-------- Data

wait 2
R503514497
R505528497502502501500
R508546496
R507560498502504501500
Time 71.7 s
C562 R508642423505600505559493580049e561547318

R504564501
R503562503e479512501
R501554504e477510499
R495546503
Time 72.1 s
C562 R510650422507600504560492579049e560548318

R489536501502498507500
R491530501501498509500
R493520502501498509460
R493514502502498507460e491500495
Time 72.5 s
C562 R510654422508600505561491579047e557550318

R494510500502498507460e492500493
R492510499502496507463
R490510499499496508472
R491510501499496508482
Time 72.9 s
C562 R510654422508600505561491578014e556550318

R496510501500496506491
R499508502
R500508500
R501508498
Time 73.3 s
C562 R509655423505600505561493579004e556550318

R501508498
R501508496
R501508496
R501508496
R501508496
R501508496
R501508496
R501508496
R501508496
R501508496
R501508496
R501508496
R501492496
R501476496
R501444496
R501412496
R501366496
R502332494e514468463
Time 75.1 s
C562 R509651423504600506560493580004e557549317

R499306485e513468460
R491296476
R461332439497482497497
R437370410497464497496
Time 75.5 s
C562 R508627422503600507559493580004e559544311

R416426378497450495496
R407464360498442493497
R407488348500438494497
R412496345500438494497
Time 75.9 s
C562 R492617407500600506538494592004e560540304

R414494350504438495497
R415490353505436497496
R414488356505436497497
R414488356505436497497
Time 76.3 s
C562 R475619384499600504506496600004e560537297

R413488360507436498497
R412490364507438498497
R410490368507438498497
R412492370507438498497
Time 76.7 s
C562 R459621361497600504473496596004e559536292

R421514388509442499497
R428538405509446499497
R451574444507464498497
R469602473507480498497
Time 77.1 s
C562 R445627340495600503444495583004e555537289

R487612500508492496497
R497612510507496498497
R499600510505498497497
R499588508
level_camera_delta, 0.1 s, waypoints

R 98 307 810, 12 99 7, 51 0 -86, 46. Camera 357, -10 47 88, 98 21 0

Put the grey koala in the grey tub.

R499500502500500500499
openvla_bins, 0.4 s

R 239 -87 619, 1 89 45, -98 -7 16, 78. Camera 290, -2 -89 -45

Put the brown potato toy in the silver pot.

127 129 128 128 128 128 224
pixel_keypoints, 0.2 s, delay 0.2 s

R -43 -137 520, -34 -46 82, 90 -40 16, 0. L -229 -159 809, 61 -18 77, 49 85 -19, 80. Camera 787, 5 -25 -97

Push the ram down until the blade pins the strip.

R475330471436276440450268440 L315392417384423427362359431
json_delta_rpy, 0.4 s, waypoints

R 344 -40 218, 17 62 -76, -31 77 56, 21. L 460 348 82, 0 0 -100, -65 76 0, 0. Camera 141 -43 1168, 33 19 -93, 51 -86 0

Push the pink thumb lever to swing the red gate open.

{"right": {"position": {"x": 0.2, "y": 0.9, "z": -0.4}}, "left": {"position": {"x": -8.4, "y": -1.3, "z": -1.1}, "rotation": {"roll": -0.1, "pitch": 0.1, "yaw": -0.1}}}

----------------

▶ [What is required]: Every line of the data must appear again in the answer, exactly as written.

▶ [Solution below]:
wait 2
R503514497
R505528497502502501500
R508546496
R507560498502504501500
Time 71.7 s
C562 R508642423505600505559493580049e561547318

R504564501
R503562503e479512501
R501554504e477510499
R495546503
Time 72.1 s
C562 R510650422507600504560492579049e560548318

R489536501502498507500
R491530501501498509500
R493520502501498509460
R493514502502498507460e491500495
Time 72.5 s
C562 R510654422508600505561491579047e557550318

R494510500502498507460e492500493
R492510499502496507463
R490510499499496508472
R491510501499496508482
Time 72.9 s
C562 R510654422508600505561491578014e556550318

R496510501500496506491
R499508502
R500508500
R501508498
Time 73.3 s
C562 R509655423505600505561493579004e556550318

R501508498
R501508496
R501508496
R501508496
R501508496
R501508496
R501508496
R501508496
R501508496
R501508496
R501508496
R501508496
R501492496
R501476496
R501444496
R501412496
R501366496
R502332494e514468463
Time 75.1 s
C562 R509651423504600506560493580004e557549317

R499306485e513468460
R491296476
R461332439497482497497
R437370410497464497496
Time 75.5 s
C562 R508627422503600507559493580004e559544311

R416426378497450495496
R407464360498442493497
R407488348500438494497
R412496345500438494497
Time 75.9 s
C562 R492617407500600506538494592004e560540304

R414494350504438495497
R415490353505436497496
R414488356505436497497
R414488356505436497497
Time 76.3 s
C562 R475619384499600504506496600004e560537297

R413488360507436498497
R412490364507438498497
R410490368507438498497
R412492370507438498497
Time 76.7 s
C562 R459621361497600504473496596004e559536292

R421514388509442499497
R428538405509446499497
R451574444507464498497
R469602473507480498497
Time 77.1 s
C562 R445627340495600503444495583004e555537289

R487612500508492496497
R497612510507496498497
R499600510505498497497
R499588508
level_camera_delta, 0.1 s, waypoints

R 98 307 810, 12 99 7, 51 0 -86, 46. Camera 357, -10 47 88, 98 21 0

Put the grey koala in the grey tub.

R499500502500500500499
openvla_bins, 0.4 s

R 239 -87 619, 1 89 45, -98 -7 16, 78. Camera 290, -2 -89 -45

Put the brown potato toy in the silver pot.

127 129 128 128 128 128 224
pixel_keypoints, 0.2 s, delay 0.2 s

R -43 -137 520, -34 -46 82, 90 -40 16, 0. L -229 -159 809, 61 -18 77, 49 85 -19, 80. Camera 787, 5 -25 -97

Push the ram down until the blade pins the strip.

R475330471436276440450268440 L315392417384423427362359431
json_delta_rpy, 0.4 s, waypoints

R 344 -40 218, 17 62 -76, -31 77 56, 21. L 460 348 82, 0 0 -100, -65 76 0, 0. Camera 141 -43 1168, 33 19 -93, 51 -86 0

Push the pink thumb lever to swing the red gate open.

{"right": {"position": {"x": 0.2, "y": 0.9, "z": -0.4}}, "left": {"position": {"x": -8.4, "y": -1.3, "z": -1.1}, "rotation": {"roll": -0.1, "pitch": 0.1, "yaw": -0.1}}}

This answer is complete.